Other years we carefully avoided things and watched the race at night as if it were live. In our old neighborhood the party usually involved us, the Lowe family and the Markiewicz family and occasionally others. It wasn’t easy to go the whole day without hearing the results of the biggest event going , but sometimes we managed. Sometimes we didn’t, and sometimes others conspired against us. I recall a Sunday night and a close race, all of us watching breathlessly as the cars zipped around the 2.5-mile oval on a tape delay, Rick Mears quickly reeling in Gordon Johncock. The race promised to come right down to the wire (here's the ABC coverage of it with Jim McKay on the call) when they went to commercial with only a few short laps to go. Before cutting away from the ads, the network broke in with a news brief. I can still hear the anchor now. “Blah blah blah happened in the middle east, blah blah blah President Reagan, and Gordon Johncock won the Indianapolis 500 today in the closest finish in the race’s history!”
I’m pretty sure I learned how to curse by listening to the adults in the room yell at the TV that night. So much for the spoiler alert.
When I lived in Indianapolis I was hooked up with race tickets for a few years. Actually going to the track, seeing those cars rocketing down the straightaway at 230-plus miles per hour at top speed, smelling the fuel, and especially feeling the cars was an awe-inspiring experience (you actually can feel it in your chest and beneath your feet, especially early in the race when the cars are bunched together).
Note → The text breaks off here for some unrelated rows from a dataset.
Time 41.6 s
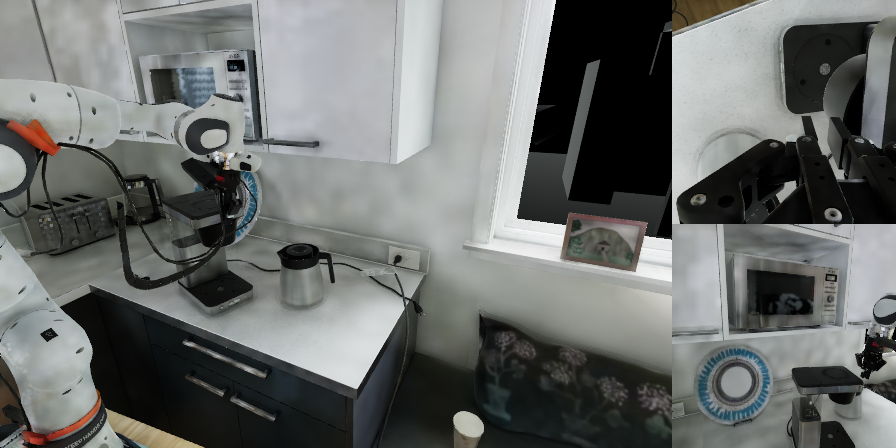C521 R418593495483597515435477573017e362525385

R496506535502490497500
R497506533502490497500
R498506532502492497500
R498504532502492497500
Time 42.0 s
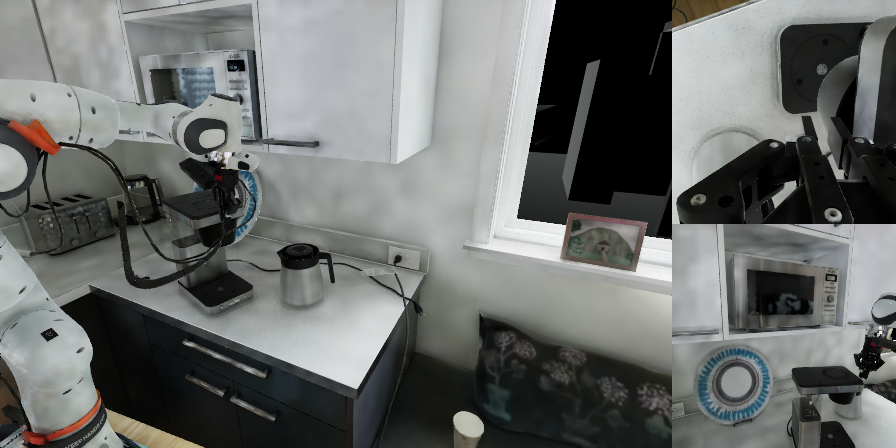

The traffic wasn’t as awe-inspiring however. I do remember being at Tony Stewart’s last Indy 500 before he dropped Indycar racing altogether. He was a NASCAR driver by then, but he was intent on doing the classic double, driving the Indy 500 in the daytime and flying to Charlotte, North Caroline for NASCAR’s Coca-Cola 600 at night. I was a fan of his and cheered on his top 10 finish at Indy. We left the track and waited in our parking lot to get out. And waited. And waited. Then crept every so slowly out of the lot before being funneled off to the interstate in the direction we didn’t want to go (tough luck, the cops don’t care where you live, just get the hell to the interstates), got ourselves turned around and made our way back to 56th and Georgetown. That took three hours. The track is at 16th and Georgetown, about four miles away. I got back home, plopped down tired on the living room sofa and turned on the NASCAR race. Stewart was in his stock car on the warm-up lap. I laughed as I realized in the time it took me to go from 16th and Georgetown to 56th and Georgetown, Tony had taken a helicopter out of the Indianapolis Motor Speedway, jumped in a plane to North Carolina, taken another helicopter to Lowe’s Motor Speedway and gotten in his stock car. Thank goodness there was still a beer left in my cooler.
But I smile most often thinking of those Sunday nights in the early 80’s, watching the race, feeling the beginning of a sunburn on my forehead and shoulders from being out in the sun, sitting in the living room surrounded by my closest friends and family, the promise of a great summer just on the horizon. That’s what I think of when I think of Memorial Day.